— …Ты же сам, наверно, понял, хоть и маленьким был — дед с бабкой маму мою любили. Очень они переживали, ещё тогда, до войны, что у них с отцом так неладно получилось. И всегда они к ней с добром были, даже когда она перед войной второй раз замуж вышла, за Женькиного отца. А в оккупации, когда она одна с нами двумя осталась — Женька-то только-только из зыбки вылез, — помогали ей, как могли, а я так вообще у них часто и дневала, и ночевала. И после войны тоже… Дед мамке и дом помогал в порядок привести, и наличники-то — его ведь рук дело, загляденье настоящее…
Так мне говорила моя старшая сестра через много лет после моего детства. Уже не было ни Кресток, ни её дома с дивными наличниками, ни дома родителей нашего отца. Ни деда с бабкой, ни Кати Хлебниковой. Уже и сама Галя к тому времени стала бабушкой… А причудливые извивы нашего общего с ней семейного прошлого всё продолжали нас волновать.
— …Нет, сам-то папа меня тоже заботой не оставлял, ты это знаешь. Я ведь, помнишь, не только в дедов дом приходила, как-то и в Боровичи к вам приезжала, когда там отец с тётей Аней учительствовали… А вот кому впрямь от всего этого нелегко было, так это им двоим — твоей маме и моей. Твоей — по-своему… И приняли-то её дед с бабкой поначалу без радости, «через губу»: мол, и не такая она душевная и хорошая, как Катька, хоть и образованная, И не наша, а дальняя, невесть какого роду-племени. Хоть она такая же талабская, как все мы… Это уж когда ты родился, они к ней подобрели, после войны. И всё равно: совсем своей тётя Аня для отцовых стариков так и не стала. Я и то это чувствовала, и за неё мне больно бывало часом — ну, как за мою мамку…

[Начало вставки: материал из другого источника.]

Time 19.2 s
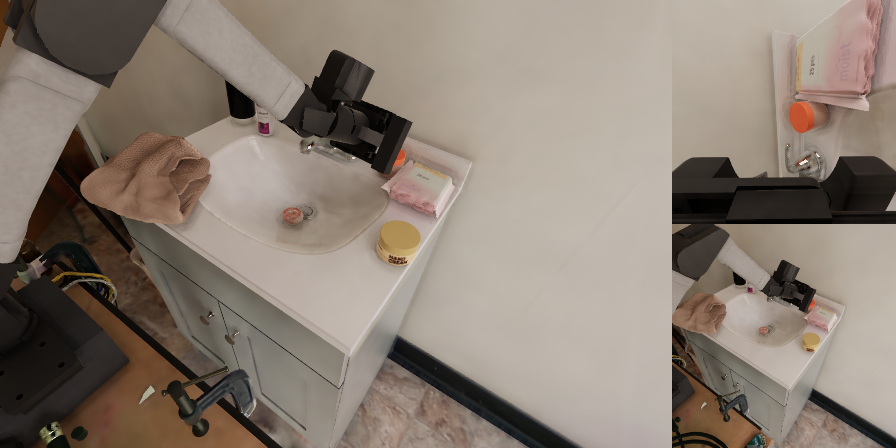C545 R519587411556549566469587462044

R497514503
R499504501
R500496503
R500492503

А ей, моей-то мамке, по-своему худо было. Она мне уж как-то незадолго до смерти сказала: беда моя, доченька, что я никого в сердце принять, кроме отца твоего, всю жизнь не могла… Да я и сама это видела, ещё когда мелкой была. Вот оттого-то она и со вторым мужем своим, с Женькиным отцом, не сжилась. По её словам, прожили они года два, он ей и говорит: ты, Катя, со мной спишь, а во снах Шурку видишь! А она и ответь ему: что ж я поделаю, коли это так… А тут война, ушёл он и не вернулся, и за это она себя казнила, всё говорила: ждала бы я его, так вернулся бы, не убило бы его, а я Шуру больше ждала, чем его, всё надеялась на что-то… А тут тётя Аня вернулась в Крестки в конце войны, и ты на свет появился, — вот тут, мамка говорит, сердце у ней и оборвалось. Ты ж ведь помнишь, любила она, когда я тебя к нам в дом приводила, но каждый раз потом за сердце держалась. Всё говорила: вот такой мальчонка мне все года снился, вот такого я родить хотела, чтоб как две капли воды с отцом твоим, доченька, схож был… Словом, надорвала она сердце, братик ты мой, надорвала…
Так говорила мне моя старшая сестра, мать которой не была моей мамой, но была первой любовью моего отца. Да, каждый надрывал своё ретивое по-своему… И много причудливых и гораздо более трагедийных историй мне ещё предстояло узнать, становясь из мальчишки юношей и проникая в прошлое нашей родовы.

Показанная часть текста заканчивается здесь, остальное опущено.